Un éditeur pas très éloigné de Présent faisait récemment part de ses inquiétudes sur l’avenir du livre papier. Vous connaissez la chanson : les gens ne lisent plus. Et quand ils lisent, c’est presque uniquement sur e-book, c’est-à-dire sur écran. Ce type de description apocalyptique par un éditeur se termine presque invariablement par l’évocation de l’impossibilité de verser les droits d’auteur prévus dans le contrat…
Les dernières études sur le modèle économique du livre (et même du journal) viennent passablement contredire ce ressenti.
Sur le plan de la vente de livres, il faut d’abord constater qu’au global il s’imprime et se vend au moins autant de livres qu’avant les nouvelles technologies. Mais il est vrai que le livre utile, le dictionnaire, l’encyclopédie, le guide, sont en fort recul. Pour le coup, le Net procure en effet une masse d’informations gratuites et accessibles plus rapidement, même s’il y a des risques d’erreurs (erreurs, intentionnelles ou non, que l’on retrouve d’ailleurs dans les livres, aussi).
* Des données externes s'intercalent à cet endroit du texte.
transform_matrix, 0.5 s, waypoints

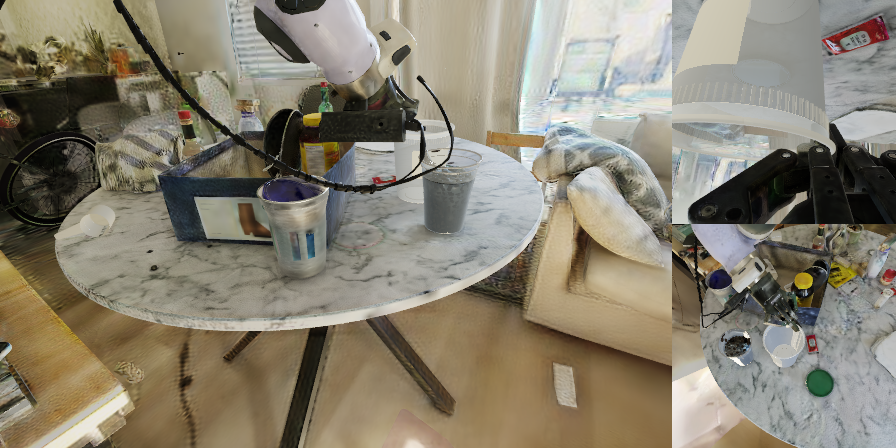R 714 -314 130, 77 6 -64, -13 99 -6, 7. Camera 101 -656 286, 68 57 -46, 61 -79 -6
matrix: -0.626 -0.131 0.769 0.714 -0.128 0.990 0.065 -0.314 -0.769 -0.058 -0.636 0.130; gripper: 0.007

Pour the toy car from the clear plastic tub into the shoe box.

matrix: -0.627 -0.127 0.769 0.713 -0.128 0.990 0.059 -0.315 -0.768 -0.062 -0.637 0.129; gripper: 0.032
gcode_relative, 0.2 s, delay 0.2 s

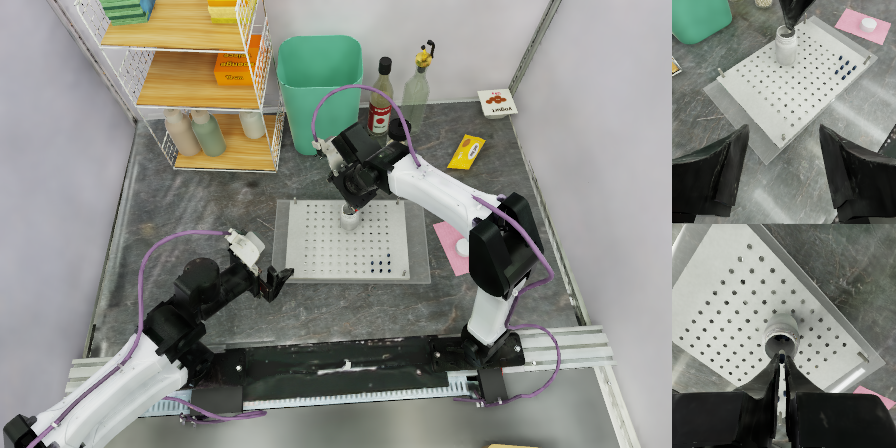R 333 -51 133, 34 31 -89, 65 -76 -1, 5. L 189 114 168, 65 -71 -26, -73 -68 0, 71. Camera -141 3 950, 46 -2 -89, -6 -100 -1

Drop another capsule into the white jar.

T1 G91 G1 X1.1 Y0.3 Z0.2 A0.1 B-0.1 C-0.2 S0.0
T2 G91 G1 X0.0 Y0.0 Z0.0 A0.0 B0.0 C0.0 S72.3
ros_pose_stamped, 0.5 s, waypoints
Avant cette révolution technologique, écrire par exemple un article dans Présent prenait deux à trois fois plus de temps qu’aujourd’hui, car il fallait vérifier les dates, les références, les éléments biographiques, l’orthographe, en particulier celui des noms propres. Cela prenait un temps fou. Une fois son article écrit, au moins dans les grandes lignes, chaque journaliste plongeait le nez dans le Coston, le Robert, Le Larousse, le Quid, le Who’s who, les Que lire ? de Jean Mabire, quand ce n’était pas dans la collection de Présent. Aujourd’hui, les correcteurs d’orthographe et une navigation sur le Net répondent à l’essentiel de vos questions.
Mais d’autres types de livres maintiennent leurs ventes, voire les augmentent, en particulier le livre pour enfant, la bande dessinée adulte ou enfant, le beau livre-cadeau, l’essai en lien avec les événements politiques ou géopolitiques du moment.
Ce qui a vraiment changé, c’est le modèle de diffusion du livre : les librairies de quartier sont en perdition (encore que, là aussi, venue des Etats-Unis, une réaction s’amorce). Amazon rafle la mise. La seconde jeunesse des livres se manifeste à travers les réseaux de revente. Une grande partie de ce commerce se passe de façon quasiment invisible. Et du même coup, nous pouvons avoir le sentiment que le livre papier ne se vend plus.
Le livre virtuel est en recul partout
Non seulement il continue à se vendre, mais les dernières études montrent un net recul des e-books et autres liseuses. Il y a quelques années, les analystes pariaient sur une forte baisse de la demande de livre papier, voire une disparition à échéance de dix ans, peut-être. Mais c’est aujourd’hui le livre virtuel qui est donc en recul partout, à commencer par les USA. Quant à la France, la formule de la liseuse n’a jamais pris. Les entreprises qui se sont placées sur ce créneau (FNAC et autres) en savent quelque chose. Le e-book n’y représente que 3,5 % des ventes de livres.
Apparaît en effet un nouveau phénomène, qui n’avait pas été pris en compte par les analystes : plus l’homme actif passe de temps devant son écran, pour des raisons pratiques ou professionnelles, et plus la lecture de loisir et de plaisir redevient un monopole du livre papier. Les éditeurs papier retrouvent donc actuellement le sourire.
Et la France présente un fort potentiel de croissance dans ce domaine : chaque Français ne dépense que 59 euros par an dans les achats de livres, très loin derrière les Norvégiens, les Américains, les Anglais, et surtout les Allemands (117 euros par an et par habitant). La France se place au niveau de la Corée du Sud. Quant au marché chinois (un tiers des habitants de la planète), il a progressé de 45 % ces huit dernières années.